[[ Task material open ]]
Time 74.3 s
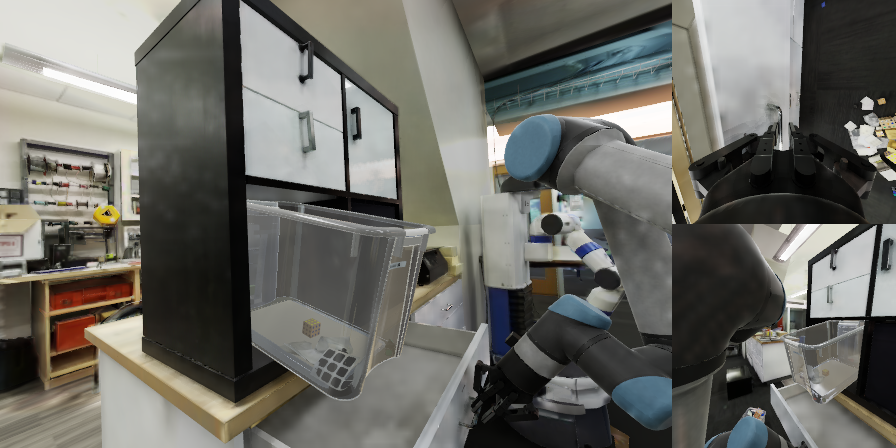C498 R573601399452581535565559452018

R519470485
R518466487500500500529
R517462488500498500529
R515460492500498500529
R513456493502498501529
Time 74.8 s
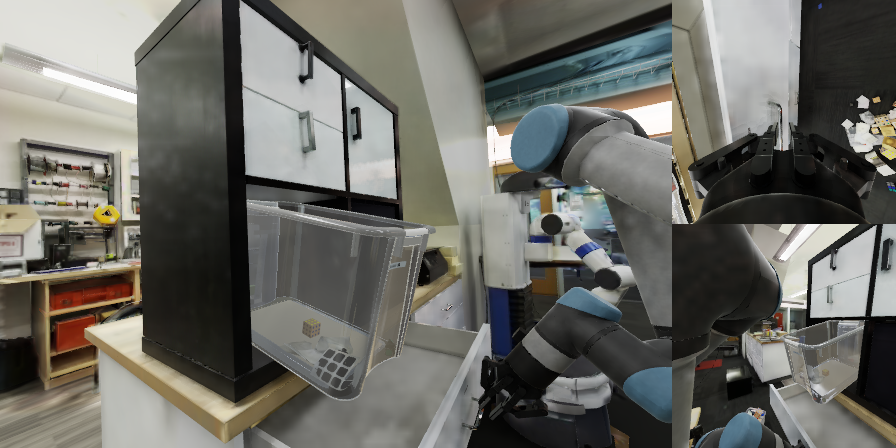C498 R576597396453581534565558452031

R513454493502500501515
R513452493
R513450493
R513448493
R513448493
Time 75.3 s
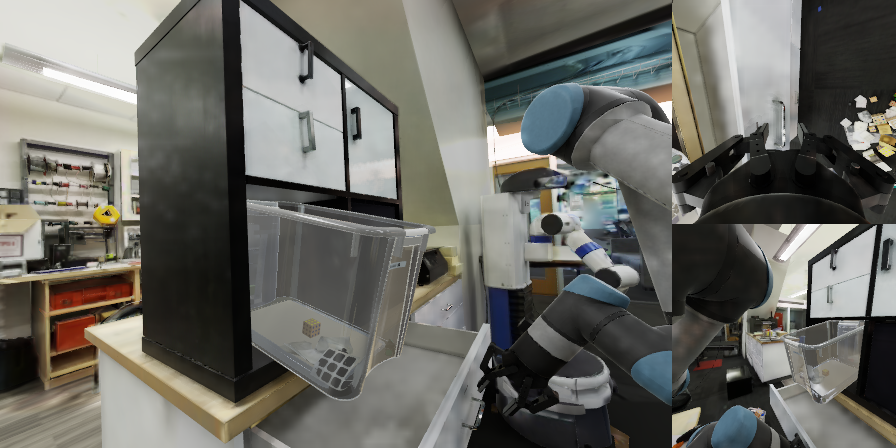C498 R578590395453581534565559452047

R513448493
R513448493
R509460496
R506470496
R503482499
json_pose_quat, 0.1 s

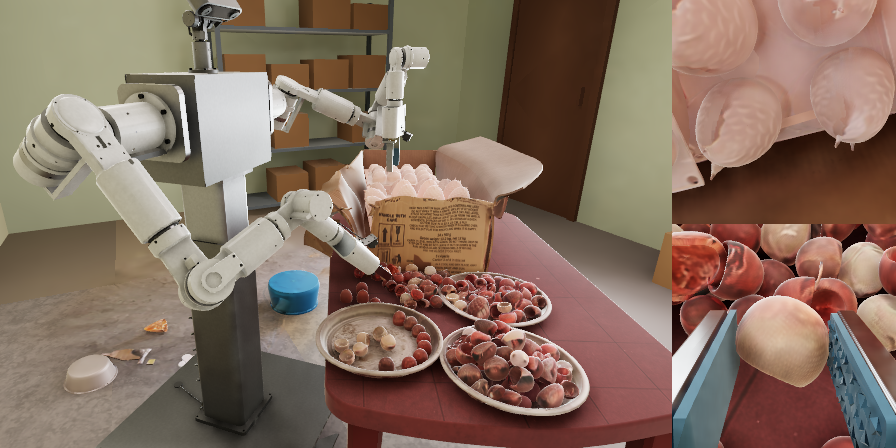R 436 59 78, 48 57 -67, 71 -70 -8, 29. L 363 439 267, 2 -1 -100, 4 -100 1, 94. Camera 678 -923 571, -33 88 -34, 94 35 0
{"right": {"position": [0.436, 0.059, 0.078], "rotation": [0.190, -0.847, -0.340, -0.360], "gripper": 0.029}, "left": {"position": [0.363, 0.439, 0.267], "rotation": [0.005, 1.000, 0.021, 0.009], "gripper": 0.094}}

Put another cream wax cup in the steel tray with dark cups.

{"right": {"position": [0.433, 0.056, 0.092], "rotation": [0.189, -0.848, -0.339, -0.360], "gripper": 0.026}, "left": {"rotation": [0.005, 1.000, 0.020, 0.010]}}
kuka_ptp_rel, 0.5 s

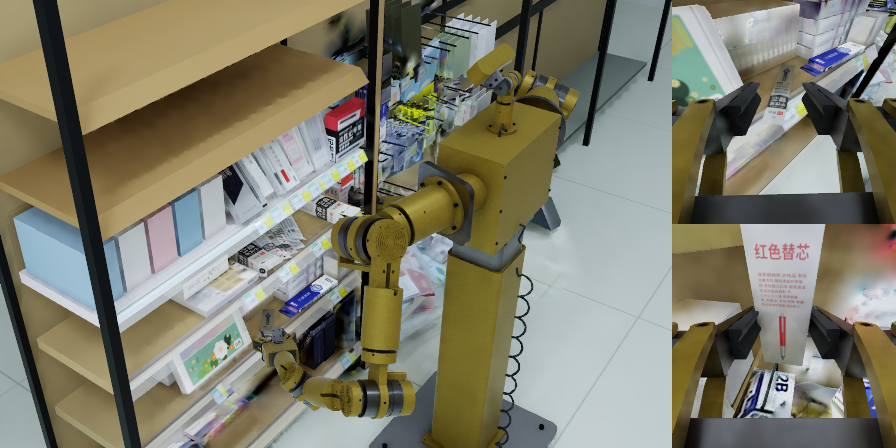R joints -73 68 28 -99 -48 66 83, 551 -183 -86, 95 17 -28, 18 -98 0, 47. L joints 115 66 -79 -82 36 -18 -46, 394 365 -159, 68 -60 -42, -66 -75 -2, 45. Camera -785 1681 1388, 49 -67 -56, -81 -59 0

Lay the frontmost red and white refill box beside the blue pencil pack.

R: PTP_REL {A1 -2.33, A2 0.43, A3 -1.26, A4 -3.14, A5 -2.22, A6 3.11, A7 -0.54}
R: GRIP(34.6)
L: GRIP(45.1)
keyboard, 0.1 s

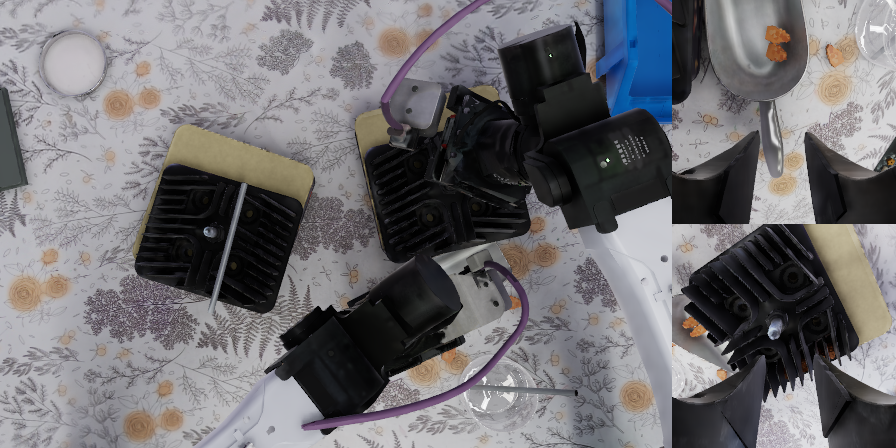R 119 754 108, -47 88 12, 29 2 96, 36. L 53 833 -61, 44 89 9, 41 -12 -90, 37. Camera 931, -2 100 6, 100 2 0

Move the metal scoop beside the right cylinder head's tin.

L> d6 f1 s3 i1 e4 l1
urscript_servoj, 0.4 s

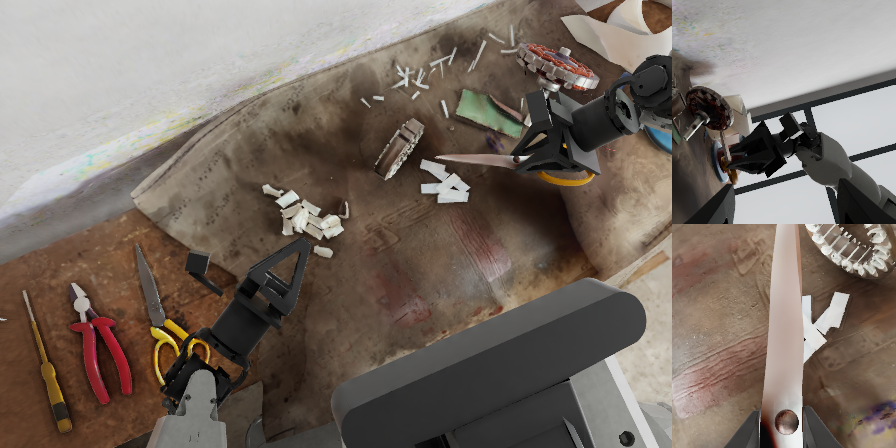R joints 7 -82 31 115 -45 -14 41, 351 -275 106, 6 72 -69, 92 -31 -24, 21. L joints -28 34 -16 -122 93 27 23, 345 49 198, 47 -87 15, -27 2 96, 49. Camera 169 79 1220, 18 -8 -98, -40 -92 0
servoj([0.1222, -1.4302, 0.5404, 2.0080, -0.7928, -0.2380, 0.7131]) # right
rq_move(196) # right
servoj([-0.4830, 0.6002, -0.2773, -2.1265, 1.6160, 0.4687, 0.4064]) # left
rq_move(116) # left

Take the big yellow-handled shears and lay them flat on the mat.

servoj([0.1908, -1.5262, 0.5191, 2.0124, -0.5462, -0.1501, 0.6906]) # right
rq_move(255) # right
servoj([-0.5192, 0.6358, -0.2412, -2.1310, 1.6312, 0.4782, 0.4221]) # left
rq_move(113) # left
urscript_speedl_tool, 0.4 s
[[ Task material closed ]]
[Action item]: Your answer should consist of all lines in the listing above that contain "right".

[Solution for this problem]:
{"right": {"position": [0.436, 0.059, 0.078], "rotation": [0.190, -0.847, -0.340, -0.360], "gripper": 0.029}, "left": {"position": [0.363, 0.439, 0.267], "rotation": [0.005, 1.000, 0.021, 0.009], "gripper": 0.094}}
{"right": {"position": [0.433, 0.056, 0.092], "rotation": [0.189, -0.848, -0.339, -0.360], "gripper": 0.026}, "left": {"rotation": [0.005, 1.000, 0.020, 0.010]}}
Move the metal scoop beside the right cylinder head's tin.
servoj([0.1222, -1.4302, 0.5404, 2.0080, -0.7928, -0.2380, 0.7131]) # right
rq_move(196) # right
servoj([0.1908, -1.5262, 0.5191, 2.0124, -0.5462, -0.1501, 0.6906]) # right
rq_move(255) # right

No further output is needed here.